A Symbol is Mine

Today the universe spoke. It spoke with an image of arched light that connected to the words of a stranger and the movement of my body. My cheap soled shoes hit the pavement in rhythm as I ran, the poisonous particles that had been floating in the Utah air for months, blocking the mountains from view and my daily runs, had evaporated. I was running in clean air for the first time since the California fires started weeks ago.

On my run I listened to a podcast, Be Brave Like Blaire, a conversation with a Queer Mormon woman, Blaire Ostler, about her new book, Queer Mormon Theology. She read a chapter from her book, a chapter about Christ’s atonement. That word, atonement, and that incomprehensible and overstated moment has interfered and confused my life these past few years; similar to that tragic smoke and invisible PM2.5 that I can’t see but restricts and isolates my culture from me.

However, Blaire spoke into my ears, giving new meanings to the word, reimaging the moment that others have used to exclude and confine love. She said, “Jesus went into Gethsemene a he and came out a They.” Blaire read that chapter into my ear, about how we cannot comprehend the atonement but we can imagine, can hope, that Jesus felt all pain – male, female, and everything in between. That queerness isn’t something we just need to accept- it is eternal, divine, and human. That love doesn’t have borders or rules, it accepts everyone. Every one.

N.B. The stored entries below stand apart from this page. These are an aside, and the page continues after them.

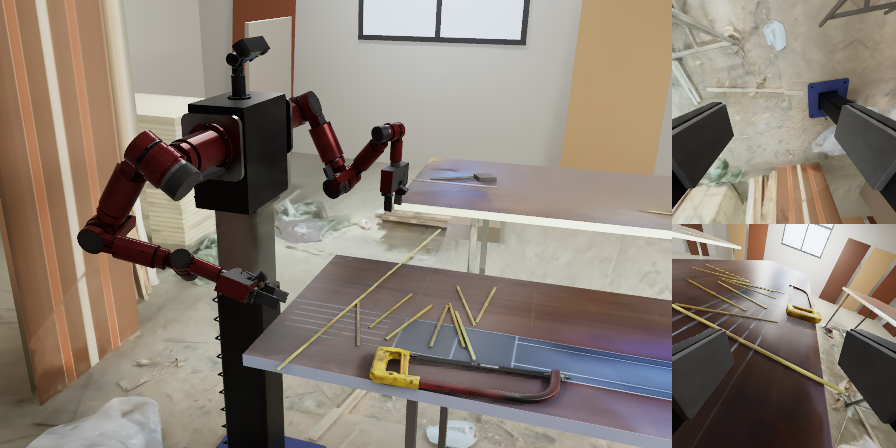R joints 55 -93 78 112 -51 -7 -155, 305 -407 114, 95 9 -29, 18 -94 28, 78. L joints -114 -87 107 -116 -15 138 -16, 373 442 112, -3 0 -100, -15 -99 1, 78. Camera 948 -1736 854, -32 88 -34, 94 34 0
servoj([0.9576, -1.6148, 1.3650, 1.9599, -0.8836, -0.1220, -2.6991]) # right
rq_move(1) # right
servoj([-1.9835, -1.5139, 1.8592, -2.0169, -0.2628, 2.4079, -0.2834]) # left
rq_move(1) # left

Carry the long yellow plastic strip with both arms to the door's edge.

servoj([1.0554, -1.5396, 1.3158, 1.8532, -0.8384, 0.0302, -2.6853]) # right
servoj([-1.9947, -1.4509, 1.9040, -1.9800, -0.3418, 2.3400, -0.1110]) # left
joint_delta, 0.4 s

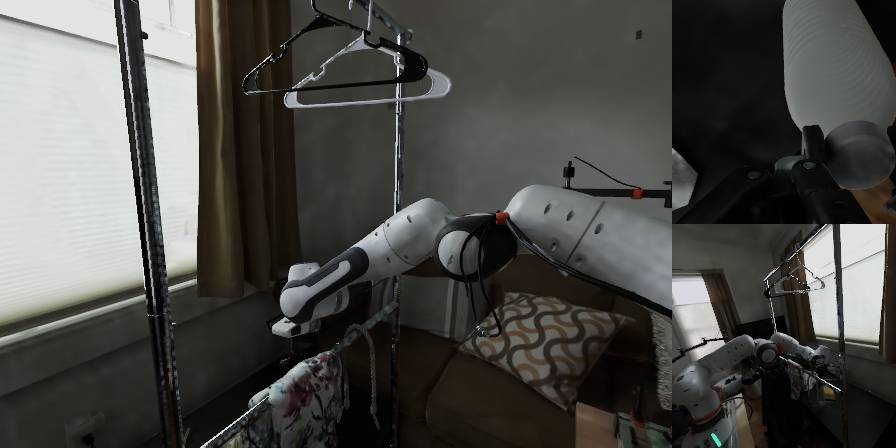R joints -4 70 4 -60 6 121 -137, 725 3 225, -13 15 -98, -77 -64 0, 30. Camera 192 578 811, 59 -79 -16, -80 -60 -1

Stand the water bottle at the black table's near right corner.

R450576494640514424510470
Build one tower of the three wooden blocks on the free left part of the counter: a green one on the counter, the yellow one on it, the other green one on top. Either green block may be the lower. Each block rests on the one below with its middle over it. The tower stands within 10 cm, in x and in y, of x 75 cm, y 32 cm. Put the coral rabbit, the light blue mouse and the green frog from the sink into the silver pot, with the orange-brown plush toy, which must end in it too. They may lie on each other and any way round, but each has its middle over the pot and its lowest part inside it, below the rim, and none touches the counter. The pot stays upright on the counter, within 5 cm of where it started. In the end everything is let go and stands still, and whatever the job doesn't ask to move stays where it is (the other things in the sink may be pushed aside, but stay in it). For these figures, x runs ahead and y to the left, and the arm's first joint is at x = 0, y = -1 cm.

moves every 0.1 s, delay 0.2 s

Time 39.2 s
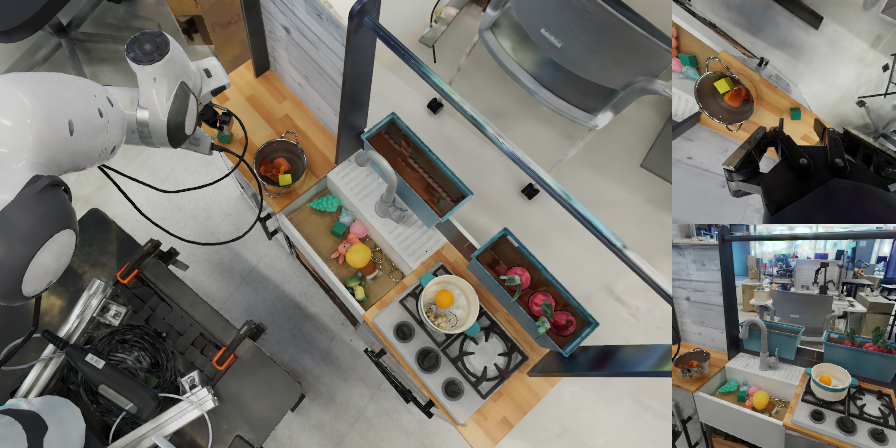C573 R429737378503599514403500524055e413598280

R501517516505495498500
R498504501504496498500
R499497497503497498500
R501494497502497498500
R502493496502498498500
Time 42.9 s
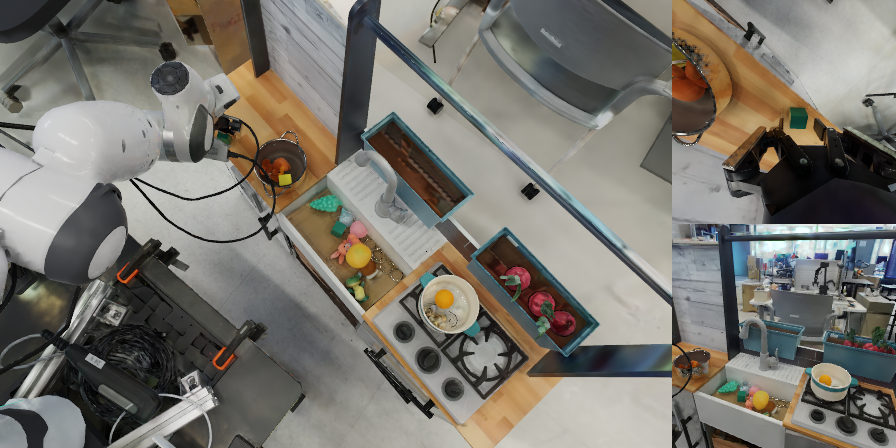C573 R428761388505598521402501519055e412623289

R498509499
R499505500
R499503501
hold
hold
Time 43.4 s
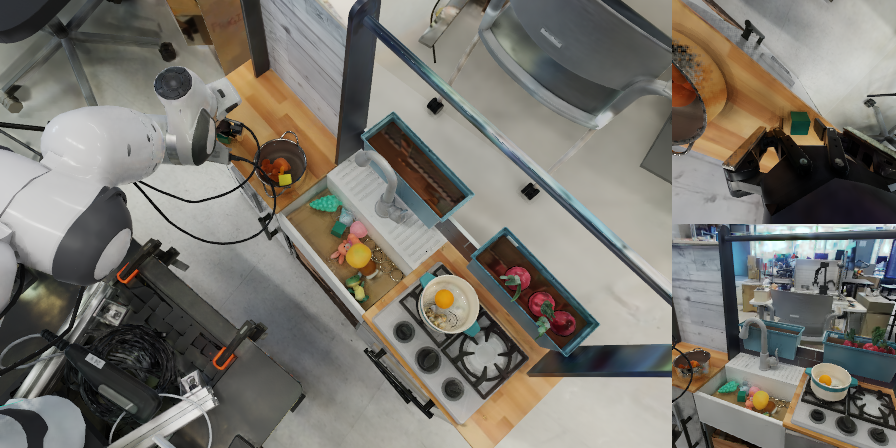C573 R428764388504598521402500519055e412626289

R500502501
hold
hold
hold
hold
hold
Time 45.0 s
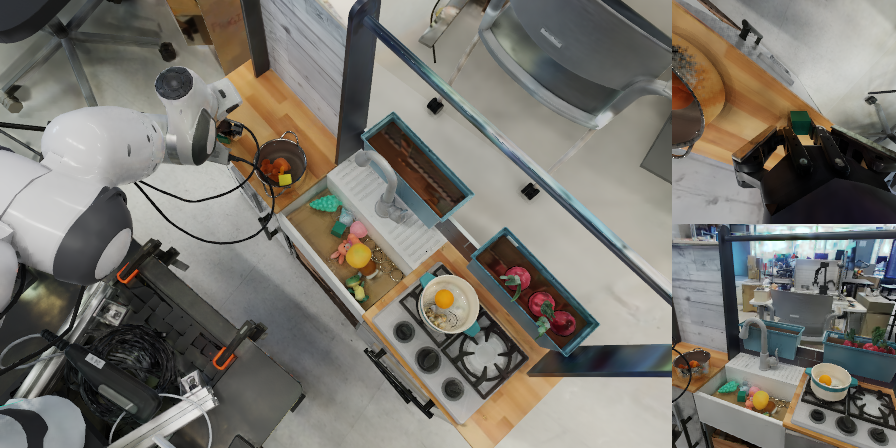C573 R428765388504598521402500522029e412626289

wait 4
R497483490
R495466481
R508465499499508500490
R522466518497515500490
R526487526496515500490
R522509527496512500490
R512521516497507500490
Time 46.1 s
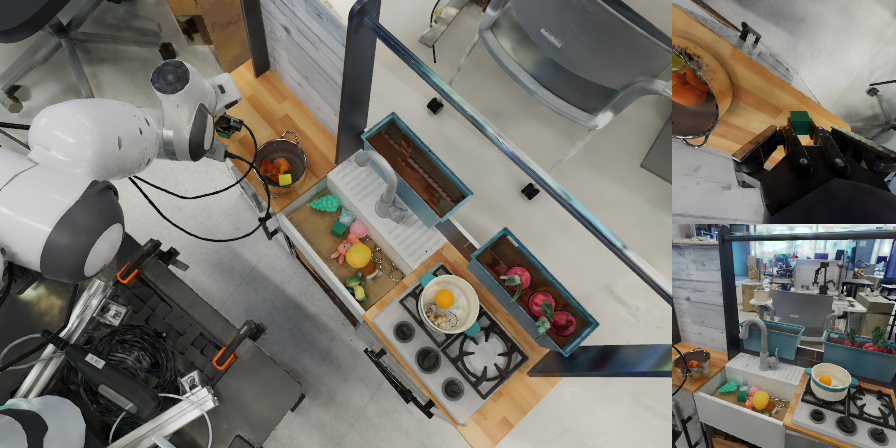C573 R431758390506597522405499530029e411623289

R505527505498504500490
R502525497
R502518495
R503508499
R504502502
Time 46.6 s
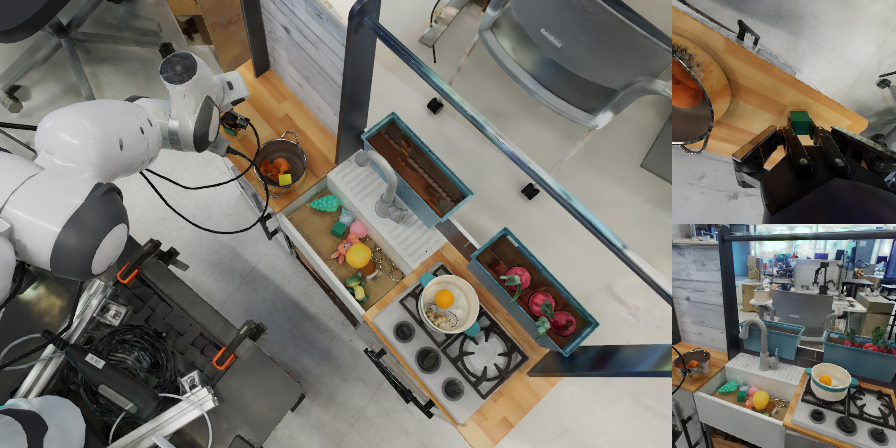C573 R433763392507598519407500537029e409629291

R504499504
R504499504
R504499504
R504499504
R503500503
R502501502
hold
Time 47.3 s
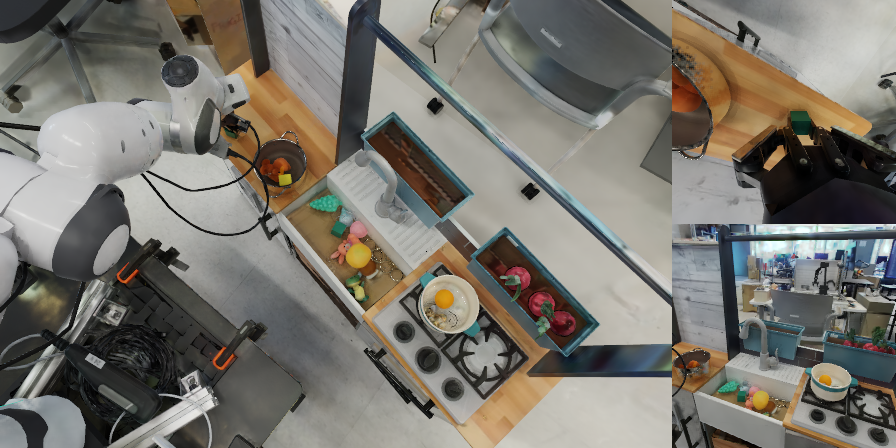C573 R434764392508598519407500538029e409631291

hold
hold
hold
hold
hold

Blaire’s ideas and words brightened synapsis in my brain, creating neurons and pathways with energy. Just then, a rainbow spread across the sky; a symbol of LGBTQ, diversity, unity, and light from the universe. A symbol of clean air that heals rather than distributes minuscule particles that penetrate deeply into the lungs, irritating and corroding. I ran with that rainbow for a few minutes as it got brighter and brighter – as another, fainter rainbow appeared above it. Then it dissolved and I kept running and listening, breathing the fresh air.

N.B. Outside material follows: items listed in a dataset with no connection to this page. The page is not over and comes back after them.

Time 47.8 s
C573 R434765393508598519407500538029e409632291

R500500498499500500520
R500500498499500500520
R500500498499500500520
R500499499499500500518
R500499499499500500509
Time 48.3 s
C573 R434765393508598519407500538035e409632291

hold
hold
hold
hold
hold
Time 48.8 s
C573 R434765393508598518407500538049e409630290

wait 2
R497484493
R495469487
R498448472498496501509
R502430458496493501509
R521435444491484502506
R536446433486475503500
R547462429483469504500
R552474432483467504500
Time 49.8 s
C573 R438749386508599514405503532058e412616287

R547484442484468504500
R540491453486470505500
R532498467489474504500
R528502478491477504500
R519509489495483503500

The beauty in a rainbow, a voice, and an image in my head is Truth manifest in language, symbol, and nature. In one moment of movement, my universe spoke to me: Love, she said. Love encompasses all. I remember now that I create symbols, I create meaning, I can reimage those words and stories that keep people out, I can make them mean what I want.

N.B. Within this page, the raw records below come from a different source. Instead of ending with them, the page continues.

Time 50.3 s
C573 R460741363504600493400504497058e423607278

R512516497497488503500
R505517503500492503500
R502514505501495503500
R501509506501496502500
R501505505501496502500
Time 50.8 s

Later that day, I danced in the rain with my daughter and jumped on the wet trampoline. Both of us jumped up, meeting the rain in the sky, and then fell down to the earth with it. I peed and peed with every bounce, but it didn’t matter because the rain had already wet the rest of me. I felt one with the universe today: rainbows, human stories, rain, and gravity. For a moment, the air was clear enough to breathe.